Tenho, em meu acervo,
em vinil, algumas preciosidades da sua extensa discografia (participou, entre
discos de 78 rotações, LPs, compactos, CDs e DVDs, de 76 gravações), como
“Folhas mortas”, por exemplo, (que tinha, no lado B, a composição “Dengosa”),
datada de 1956, pela gravadora Continental. Outro dos seus sucessos que
mantenho em meu poder (este mais pelo valor histórico), é o samba que gravou,
em 1955, em homenagem ao título conquistado pelo Corinthians no ano anterior,
de “Campeão do Centenário” da cidade de São Paulo. Aviso que não sou corintiano
(sou pontepretano roxo) e não tenho a mais remota simpatia por esse clube. Mas
sempre gostei de Jamelão. Para agradar, porém, a maior torcida do País, ele
gravou, também, no lado B desse 78 rotações (igualmente pela Continental), o
samba “Oração de um rubro negro”. Claro que, por motivos óbvios, o disco vendeu
muito mais em São Paulo do que no Rio de Janeiro.
Jamelão teve que
começar a trabalhar muito cedo, para ajudar no sustento da família,
principalmente depois que seu pai se separou de sua mãe. Natural da Zona Norte,
conheceu a Mangueira por intermédio de um amigo músico, que o levou para
conhecer a escola, pela qual se apaixonou. Foi amor à primeira vista (e creio
que recíproco). Mas não começou a participar dos desfiles como puxador de
samba-enredo, como muitos podem pensar. De início, integrou a bateria, tocando
tamborim. Mais tarde, passou para o cavaquinho. Assumiu a função de principal
cantor da escola apenas em 1949, sucedendo o também célebre (mas jamais tanto
quanto ele) Xangô da Mangueira. Assumiu e não largou mais. Foi o puxador de
samba-enredo mangueirense por 57 anos, recorde que certamente não será batido,
jamais, por nenhum outro. Duvido que seja! E só se afastou dessa função em
2006, já bastante doente e quando estava com 93 anos de idade! Um fenômeno no seu
ramo de atividade, não é mesmo?!
Entre
seus sucessos, cito, sem pestanejar: "Fechei a Porta" (Sebastião
Motta/ Ferreira dos Santos), "Leviana" (Zé Kéti), "Folha
Morta" (Ary Barroso), "Não Põe a Mão" (P.S. Mutt/ A. Canegal/ B.

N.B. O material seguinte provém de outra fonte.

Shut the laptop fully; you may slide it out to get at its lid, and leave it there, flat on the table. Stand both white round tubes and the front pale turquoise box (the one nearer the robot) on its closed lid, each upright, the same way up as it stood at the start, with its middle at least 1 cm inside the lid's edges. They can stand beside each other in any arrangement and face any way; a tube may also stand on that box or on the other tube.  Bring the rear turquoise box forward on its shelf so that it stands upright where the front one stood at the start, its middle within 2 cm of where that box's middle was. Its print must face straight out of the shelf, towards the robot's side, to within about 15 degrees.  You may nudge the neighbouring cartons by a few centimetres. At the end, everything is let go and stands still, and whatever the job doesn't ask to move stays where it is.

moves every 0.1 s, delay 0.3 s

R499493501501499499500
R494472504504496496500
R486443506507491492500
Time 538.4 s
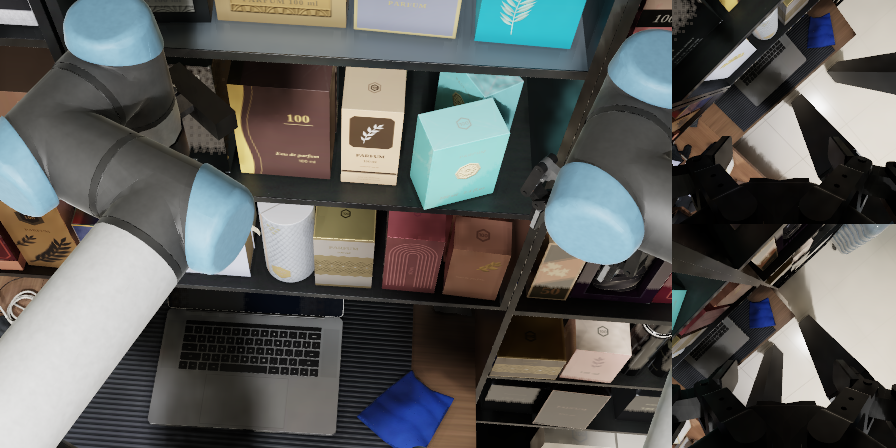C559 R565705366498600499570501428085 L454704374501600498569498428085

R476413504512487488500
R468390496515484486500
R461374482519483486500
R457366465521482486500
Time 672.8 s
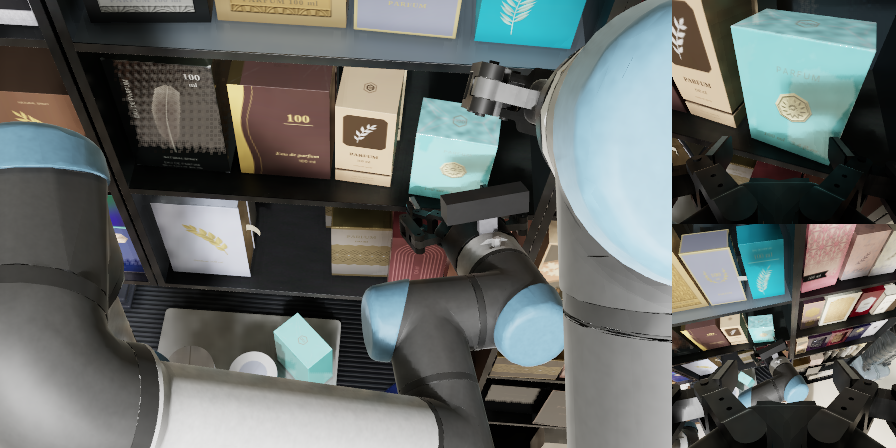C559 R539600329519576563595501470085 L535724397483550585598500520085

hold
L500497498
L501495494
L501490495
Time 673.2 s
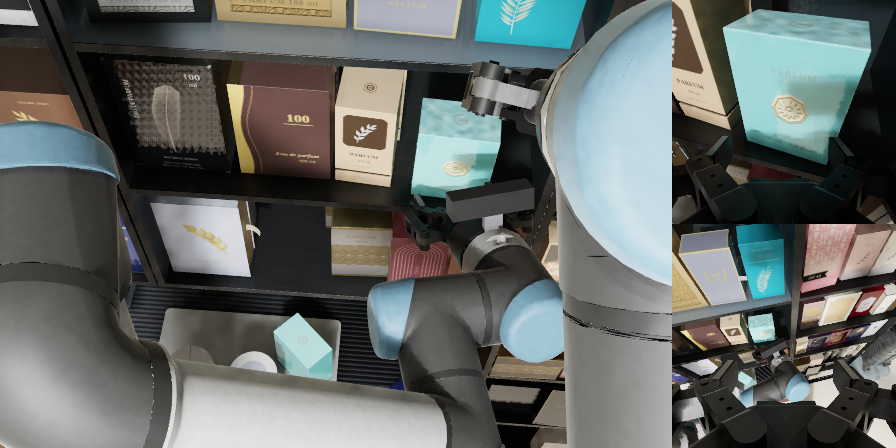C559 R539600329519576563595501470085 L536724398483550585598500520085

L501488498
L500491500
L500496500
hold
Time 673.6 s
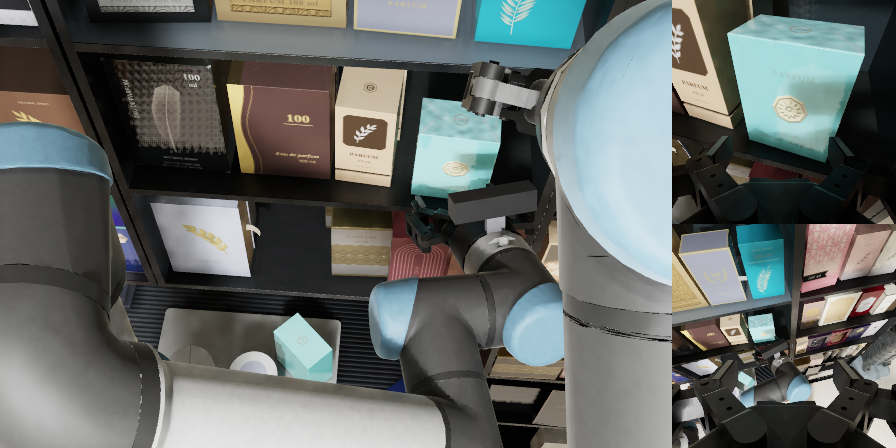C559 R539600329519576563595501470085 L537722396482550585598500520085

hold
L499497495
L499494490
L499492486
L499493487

Moreira), "Matriz ou Filial" (Lúcio Cardim), "Exaltação à
Mangueira" (Enéas Brites/ Aluisio da Costa), "Eu Agora Sou
Feliz" (com Mestre Gato), "O Samba É Bom Assim" (Norival Reis/
Helio Nascimento) e "Quem Samba Fica" (com Tião Motorista). Não foram
só essas composições que freqüentaram as paradas de sucesso, mas são as de que
me lembro (e que não são poucas, convenhamos).
Em quatro
carnavais diferentes (os de 1988, 1989, 1994 e 1998), Jamelão acumulou a função
de puxador de samba-enredo da Mangueira com a da escola de samba paulistana
Unidos do Peruche. E isso quando já estava na casa dos mais de setenta anos,
sem que a idade fosse obstáculo para fazer o que mais sabia e do que mais
gostava. Jamelão, como se vê, deu lições
não somente de sobrevivência, mas, principalmente, de amor à arte que abraçou,
o que fez com competência, com garra e com paixão.